BishopAccountability.org
Finn Takes a Deal While Donohue Defends the Indefensible

By Frank Cocozzelli
Talk to Action
November 26, 2011

http://www.talk2action.org/story/2011/11/26/20203/270

Robert Finn, the militant Opus Dei bishop and head of the Diocese of Kansas City-St. Joseph, Missouri who was recently indicted by a Jackson County Grand Jury on misdemeanor charges of failing to report child abuse has cut a deal with prosecutors in nearby Clay County in order to avoid similar charges.

Nevertheless, ubiquitous Catholic Rightist leader, Bill Donohue, is defending the bishop and his indefensible behavior.

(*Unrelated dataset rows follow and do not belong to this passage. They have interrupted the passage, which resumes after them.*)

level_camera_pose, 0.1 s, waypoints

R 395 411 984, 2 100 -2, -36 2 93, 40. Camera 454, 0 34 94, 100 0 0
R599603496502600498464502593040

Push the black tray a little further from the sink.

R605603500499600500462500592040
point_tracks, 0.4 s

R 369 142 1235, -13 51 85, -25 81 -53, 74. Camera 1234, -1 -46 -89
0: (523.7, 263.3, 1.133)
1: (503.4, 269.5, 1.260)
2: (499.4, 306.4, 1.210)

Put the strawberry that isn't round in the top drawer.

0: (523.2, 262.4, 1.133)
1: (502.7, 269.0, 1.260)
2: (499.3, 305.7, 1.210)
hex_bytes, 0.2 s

As I reported here and here, Bishop Finn, previously best known for his Opus Dei vision of the Church and society, had constructive knowledge of improper touching of young girls and possession of child pornography by Father Shawn Ratigan (who has since been charged with the latter crime).

Under Missouri law, failure to report such crimes is also a crime. A Jackson County Grand Jury took the unprecedented step of indicting both the bishop and the diocese on misdemeanor charges of failing to report child abuse. After being questioned by a Clay County grand jury on the same issue, a second indictment was a strong possibility.

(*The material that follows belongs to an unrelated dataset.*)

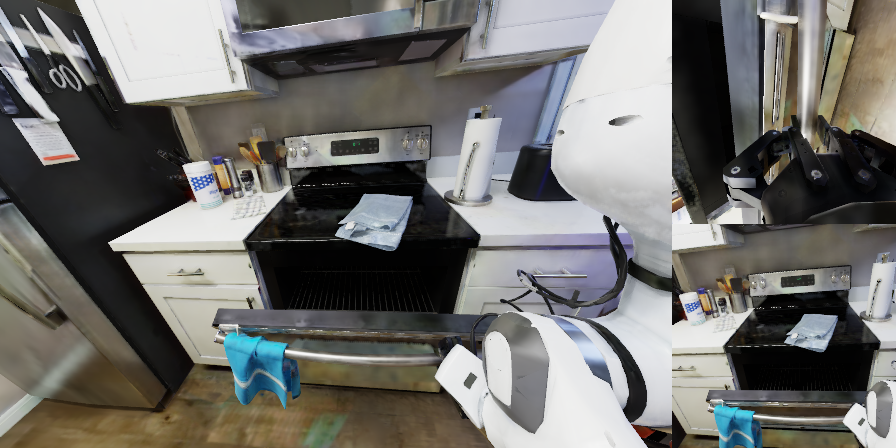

Now, in order to head off that possibility, Finn has an agreement with the county Prosecutor Daniel L. White. The Kansas City Star reports that the diocese has accepted five-years of oversight in its dealing with possible incidents of priestly pedophilia:

His [Finn's] agreement with Clay County requires him to meet face-to-face with White or his successor each month for the next five years to discuss any allegations of child sex abuse levied against clergy or diocesan staff within the diocese's Clay County facilities. Finn also is to describe what steps the diocese has taken to address the allegations. White would then decide whether to encourage police to investigate any allegations.

Finn also agreed to visit all nine Clay County parishes to outline new programs the diocese is implementing to protect children. In those meetings, Finn will be accompanied by the diocesan ombudsman and a new director of child and youth protection.

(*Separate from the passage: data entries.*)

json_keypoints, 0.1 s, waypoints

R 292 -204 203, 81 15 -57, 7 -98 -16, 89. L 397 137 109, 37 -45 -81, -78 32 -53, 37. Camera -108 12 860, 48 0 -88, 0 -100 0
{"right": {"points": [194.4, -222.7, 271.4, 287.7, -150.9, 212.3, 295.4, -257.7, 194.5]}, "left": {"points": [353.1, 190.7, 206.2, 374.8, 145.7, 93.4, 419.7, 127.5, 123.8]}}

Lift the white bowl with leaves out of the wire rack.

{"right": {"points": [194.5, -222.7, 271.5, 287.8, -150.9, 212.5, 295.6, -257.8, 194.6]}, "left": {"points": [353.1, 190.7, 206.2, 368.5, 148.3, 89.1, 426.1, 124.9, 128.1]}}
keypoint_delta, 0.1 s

Meanwhile, Rev. Shawn F. Ratigan, the priest at the center of the scandal, was indicted by the same prosecutors on three counts of possessing child pornography.

Finn, it is alleged, withheld from police specific evidence implicating a Ratigan for five months, and failed to come forward until he was arrested. Finn had also been warned about the priest a year earlier. The New York Times reported in August:

Father [Shawn] Ratigan, 45, was also an outspoken conservative, according to a profile in The Kansas City Star. He and a class of Catholic school students joined Bishop Finn for the bus ride to the annual March for Life rally in Washington in 2007.

The diocese was first warned about Father Ratigan's inappropriate interest in young girls as far back as 2006, according to accusations in the civil lawsuit filed Thursday. But there were also more recent warnings.

In May 2010, the principal of a Catholic elementary school where Father Ratigan worked hand-delivered a letter to the vicar general reporting specific episodes that had raised alarms: the priest put a girl on his lap during a bus ride and allowed children to reach into his pants pockets for candy. When a Brownie troop visited Father Ratigan's house, a parent reported finding a pair of girl's panties in a planter, the letter said.


As well as:

In December, a computer technician discovered the photographs on Father Ratigan's laptop and turned it in to the diocese. The next day, the priest was discovered in his closed garage, his motorcycle running, along with a suicide note apologizing to the children, their families and the church.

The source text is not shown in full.